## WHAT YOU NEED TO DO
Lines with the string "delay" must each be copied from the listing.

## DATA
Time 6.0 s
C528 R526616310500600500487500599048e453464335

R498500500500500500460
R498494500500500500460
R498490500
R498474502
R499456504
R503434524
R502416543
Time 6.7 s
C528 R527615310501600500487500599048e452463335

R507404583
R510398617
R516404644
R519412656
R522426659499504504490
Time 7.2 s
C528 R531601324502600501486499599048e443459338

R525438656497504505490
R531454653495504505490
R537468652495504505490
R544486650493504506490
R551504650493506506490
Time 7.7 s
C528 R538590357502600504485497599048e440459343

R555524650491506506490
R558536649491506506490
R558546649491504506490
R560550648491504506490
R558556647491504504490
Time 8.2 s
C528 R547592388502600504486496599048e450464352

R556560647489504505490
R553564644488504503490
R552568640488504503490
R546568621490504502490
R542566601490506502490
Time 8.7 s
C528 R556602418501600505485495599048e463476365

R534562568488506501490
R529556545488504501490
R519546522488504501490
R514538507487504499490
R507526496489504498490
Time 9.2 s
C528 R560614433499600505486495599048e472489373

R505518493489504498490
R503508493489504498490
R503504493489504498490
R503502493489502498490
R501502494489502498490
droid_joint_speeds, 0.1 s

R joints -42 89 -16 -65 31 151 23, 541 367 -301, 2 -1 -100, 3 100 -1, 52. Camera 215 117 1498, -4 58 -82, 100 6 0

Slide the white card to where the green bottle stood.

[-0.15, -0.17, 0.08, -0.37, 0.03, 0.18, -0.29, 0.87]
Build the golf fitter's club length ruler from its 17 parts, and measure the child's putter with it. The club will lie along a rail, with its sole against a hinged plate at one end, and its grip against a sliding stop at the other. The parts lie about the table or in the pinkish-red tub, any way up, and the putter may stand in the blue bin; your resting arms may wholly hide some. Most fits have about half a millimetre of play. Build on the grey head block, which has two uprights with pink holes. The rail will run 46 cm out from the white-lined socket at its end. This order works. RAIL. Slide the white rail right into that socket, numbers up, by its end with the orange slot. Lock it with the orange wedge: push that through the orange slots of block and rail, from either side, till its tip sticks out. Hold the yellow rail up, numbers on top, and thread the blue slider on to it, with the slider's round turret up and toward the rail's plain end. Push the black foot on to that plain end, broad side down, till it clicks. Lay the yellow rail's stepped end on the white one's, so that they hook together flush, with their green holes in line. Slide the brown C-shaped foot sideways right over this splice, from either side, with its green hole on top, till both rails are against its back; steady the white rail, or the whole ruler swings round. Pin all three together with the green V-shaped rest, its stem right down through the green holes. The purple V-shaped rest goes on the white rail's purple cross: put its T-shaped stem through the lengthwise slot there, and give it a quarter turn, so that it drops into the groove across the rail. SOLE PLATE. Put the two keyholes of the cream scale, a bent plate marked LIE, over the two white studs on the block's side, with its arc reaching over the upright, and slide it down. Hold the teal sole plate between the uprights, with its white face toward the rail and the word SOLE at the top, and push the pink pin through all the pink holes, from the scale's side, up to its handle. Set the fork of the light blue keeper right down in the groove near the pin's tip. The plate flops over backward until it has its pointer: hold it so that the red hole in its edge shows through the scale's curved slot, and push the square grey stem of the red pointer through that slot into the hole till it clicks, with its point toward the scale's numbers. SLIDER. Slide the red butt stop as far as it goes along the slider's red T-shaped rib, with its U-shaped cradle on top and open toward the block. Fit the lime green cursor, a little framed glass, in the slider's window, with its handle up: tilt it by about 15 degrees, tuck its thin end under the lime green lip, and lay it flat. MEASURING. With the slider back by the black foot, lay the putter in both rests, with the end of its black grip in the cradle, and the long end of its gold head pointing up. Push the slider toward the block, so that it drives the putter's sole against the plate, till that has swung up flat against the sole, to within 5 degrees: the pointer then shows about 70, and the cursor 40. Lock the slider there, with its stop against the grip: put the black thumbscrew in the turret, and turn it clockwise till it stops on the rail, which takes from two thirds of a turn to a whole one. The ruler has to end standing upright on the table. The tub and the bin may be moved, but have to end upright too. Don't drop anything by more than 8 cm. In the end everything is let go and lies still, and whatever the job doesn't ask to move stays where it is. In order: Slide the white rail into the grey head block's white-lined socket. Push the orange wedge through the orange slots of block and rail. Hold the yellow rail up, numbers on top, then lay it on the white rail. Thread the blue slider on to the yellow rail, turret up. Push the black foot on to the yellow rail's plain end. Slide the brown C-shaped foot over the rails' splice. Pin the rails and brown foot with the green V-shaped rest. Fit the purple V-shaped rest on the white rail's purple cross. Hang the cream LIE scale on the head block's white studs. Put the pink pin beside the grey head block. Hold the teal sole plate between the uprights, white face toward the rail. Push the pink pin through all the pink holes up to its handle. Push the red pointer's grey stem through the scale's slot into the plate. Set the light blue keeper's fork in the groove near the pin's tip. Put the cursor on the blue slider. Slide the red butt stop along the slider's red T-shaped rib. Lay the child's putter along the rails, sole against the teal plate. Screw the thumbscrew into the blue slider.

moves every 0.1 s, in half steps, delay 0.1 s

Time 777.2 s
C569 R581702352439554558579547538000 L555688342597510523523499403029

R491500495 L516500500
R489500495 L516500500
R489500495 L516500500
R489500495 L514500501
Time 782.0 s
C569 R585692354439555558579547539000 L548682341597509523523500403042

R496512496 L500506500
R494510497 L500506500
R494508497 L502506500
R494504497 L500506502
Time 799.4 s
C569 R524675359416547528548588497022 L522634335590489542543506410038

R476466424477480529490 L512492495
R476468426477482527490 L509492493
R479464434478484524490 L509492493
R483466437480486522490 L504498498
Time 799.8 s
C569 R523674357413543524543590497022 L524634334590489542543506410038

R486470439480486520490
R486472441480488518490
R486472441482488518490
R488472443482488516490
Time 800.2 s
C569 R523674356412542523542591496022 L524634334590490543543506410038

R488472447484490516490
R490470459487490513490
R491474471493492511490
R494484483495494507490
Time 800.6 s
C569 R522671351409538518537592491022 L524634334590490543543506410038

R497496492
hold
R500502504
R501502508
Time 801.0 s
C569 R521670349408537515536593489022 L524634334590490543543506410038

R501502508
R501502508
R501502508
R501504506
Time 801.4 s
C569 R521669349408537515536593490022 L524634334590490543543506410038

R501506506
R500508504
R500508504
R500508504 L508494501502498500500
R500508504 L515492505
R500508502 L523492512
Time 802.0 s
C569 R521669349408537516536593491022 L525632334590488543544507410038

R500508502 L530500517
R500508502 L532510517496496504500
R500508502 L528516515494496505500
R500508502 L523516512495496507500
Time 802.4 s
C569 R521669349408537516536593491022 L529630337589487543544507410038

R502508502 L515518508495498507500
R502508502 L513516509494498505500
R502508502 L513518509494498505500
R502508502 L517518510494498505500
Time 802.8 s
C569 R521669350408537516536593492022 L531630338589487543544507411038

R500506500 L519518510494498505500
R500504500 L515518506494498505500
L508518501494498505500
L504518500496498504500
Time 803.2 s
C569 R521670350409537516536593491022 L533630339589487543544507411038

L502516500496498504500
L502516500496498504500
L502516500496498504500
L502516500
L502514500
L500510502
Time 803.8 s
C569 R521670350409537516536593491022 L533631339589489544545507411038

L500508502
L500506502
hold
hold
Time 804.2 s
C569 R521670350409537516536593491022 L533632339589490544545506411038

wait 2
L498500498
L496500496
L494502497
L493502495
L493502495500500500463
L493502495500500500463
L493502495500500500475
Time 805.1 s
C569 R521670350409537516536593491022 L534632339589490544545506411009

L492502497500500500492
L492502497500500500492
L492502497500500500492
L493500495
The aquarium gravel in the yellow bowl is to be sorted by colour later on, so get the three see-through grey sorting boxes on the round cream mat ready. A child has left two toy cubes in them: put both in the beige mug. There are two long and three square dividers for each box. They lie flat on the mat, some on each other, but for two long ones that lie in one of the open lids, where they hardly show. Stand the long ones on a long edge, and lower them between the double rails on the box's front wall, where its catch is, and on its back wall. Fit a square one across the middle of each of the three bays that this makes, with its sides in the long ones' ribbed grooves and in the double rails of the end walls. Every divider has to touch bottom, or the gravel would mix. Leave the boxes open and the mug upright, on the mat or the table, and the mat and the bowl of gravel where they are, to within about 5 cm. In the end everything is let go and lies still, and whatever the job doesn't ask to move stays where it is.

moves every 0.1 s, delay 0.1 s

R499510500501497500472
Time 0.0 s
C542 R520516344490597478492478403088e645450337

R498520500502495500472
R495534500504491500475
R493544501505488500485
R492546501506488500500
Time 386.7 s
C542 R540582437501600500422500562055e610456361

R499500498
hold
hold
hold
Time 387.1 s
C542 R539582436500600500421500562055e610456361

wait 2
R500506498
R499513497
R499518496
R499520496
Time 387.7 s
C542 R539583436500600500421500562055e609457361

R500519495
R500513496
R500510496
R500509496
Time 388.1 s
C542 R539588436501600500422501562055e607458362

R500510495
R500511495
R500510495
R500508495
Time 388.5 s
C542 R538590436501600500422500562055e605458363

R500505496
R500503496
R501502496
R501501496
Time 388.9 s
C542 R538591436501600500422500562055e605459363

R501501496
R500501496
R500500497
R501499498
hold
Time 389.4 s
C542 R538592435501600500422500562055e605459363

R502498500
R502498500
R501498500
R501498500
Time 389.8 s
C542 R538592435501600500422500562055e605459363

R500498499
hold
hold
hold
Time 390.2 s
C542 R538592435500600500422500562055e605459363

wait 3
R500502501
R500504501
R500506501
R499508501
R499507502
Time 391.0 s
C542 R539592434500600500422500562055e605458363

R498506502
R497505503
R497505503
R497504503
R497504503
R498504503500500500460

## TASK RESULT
moves every 0.1 s, in half steps, delay 0.1 s
moves every 0.1 s, delay 0.1 s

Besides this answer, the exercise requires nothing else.